Como o desafio seria realizado praticamente em trechos de subida, treinava três dias por semana em subidas pesadas. Na terça-feira, o treino era em uma subida muito íngreme, de 400 metros. Subia em velocidade rápida e descia em velocidade lenta 35 vezes sem parar. Na quinta-feira o treino era em uma subida muito íngreme, de 1.000 metros. Subia em velocidade rápida e descia em velocidade lenta 12 vezes sem parar.
E no sábado realizava os treinos longos, de aproximadamente 35 km, em estradas de terra com o máximo possível de subidas e descidas. Treinei todos os dias da minha preparação. Muitas vezes realizava dois treinos no mesmo dia, um de corrida, outro de academia, ou pilates, ou natação. Variava muito. A minha única meta era concluir o desafio abaixo de 6 horas, esse pensamento era meu foco diário.
Cada dia de treino era uma guerra para vencer a preguiça e buscar motivação dentro de mim. Nenhum dia foi divertido e prazeroso durante os treinos, mas, após terminar cada treino, o prazer chegava em doses cavalares.
No final da preparação de três meses, havia emagrecido 10 kg. Meu corpo estava forte e a minha mente preparada para suportar as piores situações que eu pudesse imaginar durante a prova. Carregava comigo que qualquer atleta inscrito neste desafio poderia ter treinado o mesmo tanto que eu, porém ninguém havia treinado mais do que eu.

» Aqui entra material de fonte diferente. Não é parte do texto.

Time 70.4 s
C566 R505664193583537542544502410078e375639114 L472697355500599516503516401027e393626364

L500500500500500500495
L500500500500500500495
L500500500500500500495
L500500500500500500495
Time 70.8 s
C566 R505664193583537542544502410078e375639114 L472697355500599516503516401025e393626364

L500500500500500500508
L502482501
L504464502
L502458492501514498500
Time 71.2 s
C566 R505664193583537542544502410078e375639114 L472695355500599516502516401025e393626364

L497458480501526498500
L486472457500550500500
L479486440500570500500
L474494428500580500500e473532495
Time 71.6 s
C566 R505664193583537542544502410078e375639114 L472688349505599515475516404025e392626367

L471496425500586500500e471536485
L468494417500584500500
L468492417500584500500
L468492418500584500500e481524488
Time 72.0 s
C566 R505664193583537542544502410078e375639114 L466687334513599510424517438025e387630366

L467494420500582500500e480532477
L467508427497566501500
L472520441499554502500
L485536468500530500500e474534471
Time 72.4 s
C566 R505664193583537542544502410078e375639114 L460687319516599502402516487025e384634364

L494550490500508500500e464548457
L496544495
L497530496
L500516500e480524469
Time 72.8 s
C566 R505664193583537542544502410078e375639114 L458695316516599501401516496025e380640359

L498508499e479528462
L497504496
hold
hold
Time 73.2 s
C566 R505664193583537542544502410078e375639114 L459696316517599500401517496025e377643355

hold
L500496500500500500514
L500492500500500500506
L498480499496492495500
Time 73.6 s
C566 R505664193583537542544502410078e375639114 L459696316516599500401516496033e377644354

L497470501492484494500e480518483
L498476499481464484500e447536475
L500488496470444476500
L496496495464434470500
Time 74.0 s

Ao embarcar para Santa Catarina, eu me sentia calmo e quase não pensava mais em como poderia ser a minha prova. Estava bem relaxado e aproveitando cada momento para fazer novos amigos corredores, seja no voo até Florianópolis ou no ônibus até Criciúma. Era noite de quinta-feira, o clima estava bom, em torno de 21 °C, mas a minha expectativa era a de que o frio chegasse até sábado, o dia da prova.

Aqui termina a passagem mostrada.